Aug. 19, 2008 Ashok Hemal, M.D., a urologic surgeon from Wake Forest University Baptist Medical Center, and colleagues have reported success using robot-assisted laparoscopic surgery to repair abnormal openings between the bladder and vagina known as fistulas. Reporting on their experience with seven patients, Hemal and colleagues have the world's largest known success with the procedure.
Their report appears online in the Journal of Urology and will be included in a future print issue.
This type of fistula can result in frequent urinary tract infections and the leakage of urine from the vagina and can be mistaken for continence. All women had previously undergone unsuccessful surgeries to repair the problem. In most cases, the patients in the report would undergo abdominal surgery requiring a large incision. Instead, centimeter-sized instruments and a small camera were inserted through five small incisions in the abdomen.
"There was less blood loss with this procedure than with conventional surgery and there is the potential for a faster recovery," said Hemal, director of the Robotic and Minimally Invasive Urologic Surgery Program at Wake Forest Baptist. "The results were outstanding and suggest the robot-assisted surgery is an attractive option for fistulas that would normally require abdominal surgery."
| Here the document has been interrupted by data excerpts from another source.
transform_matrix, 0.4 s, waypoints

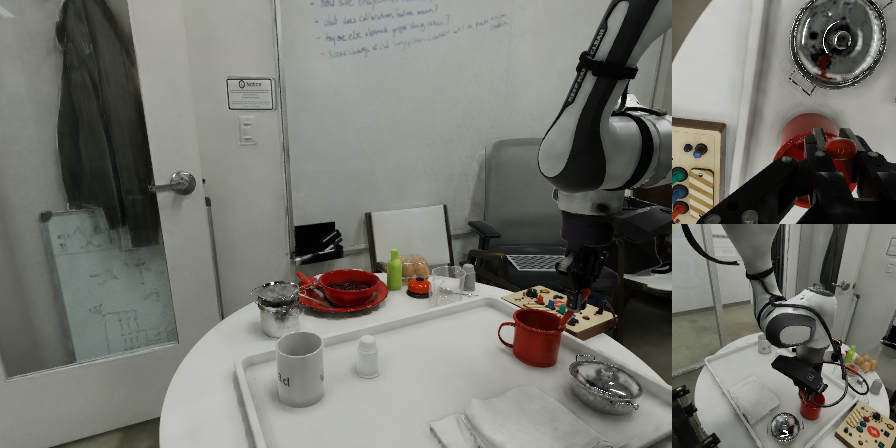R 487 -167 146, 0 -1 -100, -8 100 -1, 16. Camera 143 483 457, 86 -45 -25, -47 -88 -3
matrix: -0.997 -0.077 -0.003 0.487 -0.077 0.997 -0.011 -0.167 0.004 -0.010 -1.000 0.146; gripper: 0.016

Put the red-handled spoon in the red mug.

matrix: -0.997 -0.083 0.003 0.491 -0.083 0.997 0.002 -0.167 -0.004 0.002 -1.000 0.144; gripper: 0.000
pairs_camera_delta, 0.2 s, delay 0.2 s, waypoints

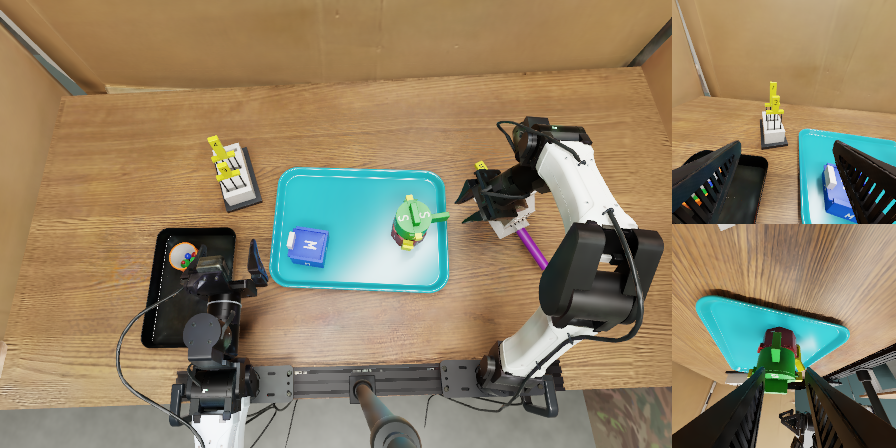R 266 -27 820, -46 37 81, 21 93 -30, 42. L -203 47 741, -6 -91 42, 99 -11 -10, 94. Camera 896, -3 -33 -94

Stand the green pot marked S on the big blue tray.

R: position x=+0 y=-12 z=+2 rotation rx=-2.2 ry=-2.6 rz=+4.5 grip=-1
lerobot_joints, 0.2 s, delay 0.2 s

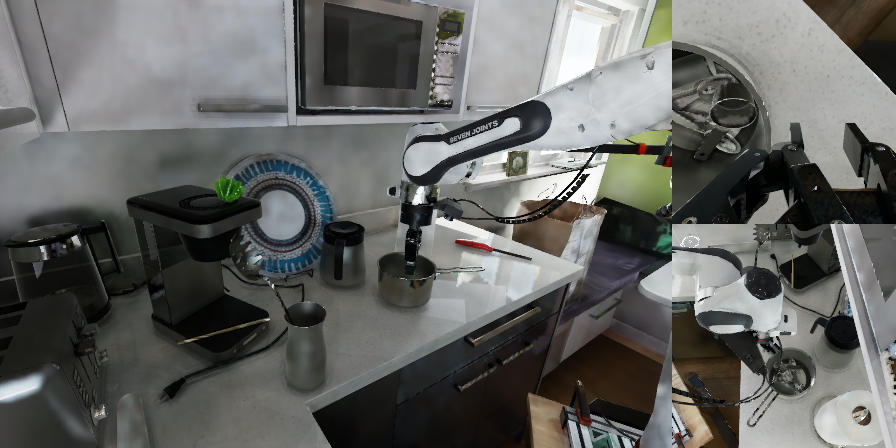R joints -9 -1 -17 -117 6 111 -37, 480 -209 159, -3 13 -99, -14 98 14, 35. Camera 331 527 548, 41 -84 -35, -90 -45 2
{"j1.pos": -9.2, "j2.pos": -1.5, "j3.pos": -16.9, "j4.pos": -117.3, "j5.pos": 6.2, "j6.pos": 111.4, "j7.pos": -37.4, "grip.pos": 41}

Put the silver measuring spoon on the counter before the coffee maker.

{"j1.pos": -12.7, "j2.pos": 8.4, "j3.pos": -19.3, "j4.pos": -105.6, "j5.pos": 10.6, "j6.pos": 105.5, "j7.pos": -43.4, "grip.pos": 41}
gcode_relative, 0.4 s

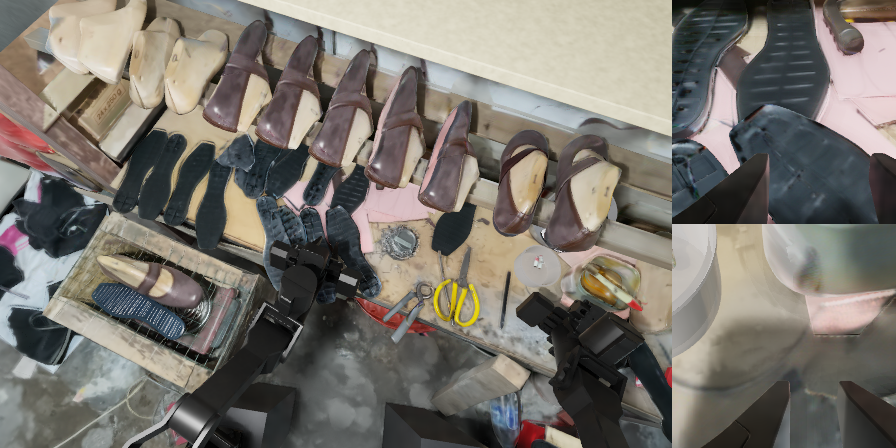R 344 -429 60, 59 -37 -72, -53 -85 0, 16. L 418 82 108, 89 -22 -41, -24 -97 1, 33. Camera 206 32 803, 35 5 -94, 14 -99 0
Robot-assisted surgery is a popular option for heart and prostate surgery and in recent years physicians have started using it for other procedures. The da Vinci® surgical system has four robotic arms with centimeter-sized instruments attached. The surgeon controls these arms with hand and finger movements while viewing the surgical site on a screen. The tiny instruments – as well as the ability to see the surgical site at tenfold magnification – allow for very precise, refined movements.
The type of fistula that the surgeons repaired can occur one to six weeks after gynecologic or obstetric surgery, such as a hysterectomy. The women in the report had fistulas located in the supratrigonal region, which is at the lower portion of the bladder near the tubes that carry urine from the body. Fistulas in other areas can often be repaired with a vaginal approach or with laparoscopic surgery, which uses a camera and small incisions – but is not robot-assisted. However, these approaches are not generally used in the supratrigonal region because the physician must work at an extreme angle.
"Robot-assisted surgery has promise to bridge the limitations of laparoscopic surgery and allow more women with fistulas, urinary incontinence or prolapsed pelvic organs to benefit from a minimally invasive approach," said Hemal.
Hemal had previously published a report in Urology (May, 2006) using robotic-assisted surgery to repair first-time fistulae in women. All the patients in current report had undergone previous failed surgeries -- five of the women had at least two failed prior surgeries. With the robot-assisted approach, mean operating time was 141 minutes and mean hospital stay was three days.
Hemal also has experience using robot-assisted surgery to repair fistulas between the bladder and uterus and between the uterus and vagina, as well as performing surgeries for urinary incontinence and prolapsed organs. The surgeries are a treatment option offered by the Wake Forest Baptist Continence Center, which is co-directed by Gopal Badlani, M.D., and John J. Smith, M.D.
Hemal's colleagues on the report are Surendra Kolla, M.D., and Penkaj Wadhwa, M.D., both from the All India Institute of Medical Sciences in New Delhi.